He was born in Danville in 1965, was raised in Garrad County and now lives in Lexington, a three-and-a-half hour drive from Nashville.
“I think living around the people I grew up around and the small towns I grew up around, that doesn't let you forget where you came from,” Montgomery said in an early morning phone call from his home in Lexington. “I never wanted to sever the ties to my roots.”
Montgomery grew up in a house full of music. His parents had a country band. His brother, Eddie, of Montgomery Gentry fame, was also in the band. Michael, who played guitar for the group, took over the lead singing role when his parents divorced. He was working in honky tonks when he inked a deal with Atlantic Records in 1991.
Success happened in a hurry for the young baritone. His debut record, “Life's a Dance,” was the only million-selling record by a new country artist on the charts in 1992. Its hit, “I Love the Way You Love Me,” was named Single of the Year by the Academy of Country Music.
In 1994, Montgomery released what is perhaps his most famous single, “I Swear,” which was included on the album “Kickin' It Up.” The album went quadruple platinum. “I Swear” was the No. 1 country hit of the year, according to Billboard, becoming a cross-over hit for All-For-One.

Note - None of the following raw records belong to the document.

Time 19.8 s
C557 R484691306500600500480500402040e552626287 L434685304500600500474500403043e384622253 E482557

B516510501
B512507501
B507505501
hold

In 1995, the singer released a self-titled record that also sold over four million copies and spawned two more No. 1 hits, “I Can Love You Like That,” and “Sold: The Grundy County Auction Incident.”

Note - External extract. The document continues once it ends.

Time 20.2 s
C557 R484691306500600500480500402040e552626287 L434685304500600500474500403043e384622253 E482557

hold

When he was riding high, he had opportunities to relocate to Nashville, but turned them down, even though there were a lot of reasons to be in Music City.
“There was a lot of demand on my time,” he explained. “There were a lot of people who wanted you to come to their parties to celebrate this, celebrate that. They wanted to pat you on the back for this, pat you on the back for that.”
That's not what Montgomery had in mind for his career.
“I don't need to go to all those parties for someone to tell me I'm doing a great job,” he noted. “Just put me on the road and let me sing my songs. That's congratulations enough for me.”
Montgomery knows that it's his fans, not the corporate suits, who keep his career alive.
“It's why I do what I do,” he clarified. “I try to stay more connected with them than the CEOs and the politics the town gets wrapped up in.”
Although he's won awards, he insists he's not a “trophy kind of a guy.”
“If I'm doing good, I don't need anyone to remind me I'm doing good,” he clarified. “That's probably why I never really did connect down in Nashville.”
When he started in the music business, one of the things that got him up close and personal with his fans was the traditional “meet and greet,” which usually happens an hour or so before the show.
“I can't remember a time when we didn't do a meet and greet,” the singer noted. “You put aside a little time. Fans come back and say 'Hi.' To me, that was pretty much elementary. It is a time to say 'Thanks' to the fans.”
Montgomery knows that if wasn't for the people who came in to the honky tonks, bars and nightclubs, he wouldn't have had the success he's enjoyed for 20 years.
“Nashville tends to look at them as dollar bill signs,” Montgomery said when speaking of the fans. “My mom and dad were musicians, so I grew up knowing how important the fans are. Some stars think 'Hey, look at me. I'm so talented.' That's how some artists are. They truly are prima donnas. They think they are better than the fans.”
Montgomery knows better.
“I just happen to be able to sing and they can't,” he said with a laugh. “Don't make any more out of it that it is.”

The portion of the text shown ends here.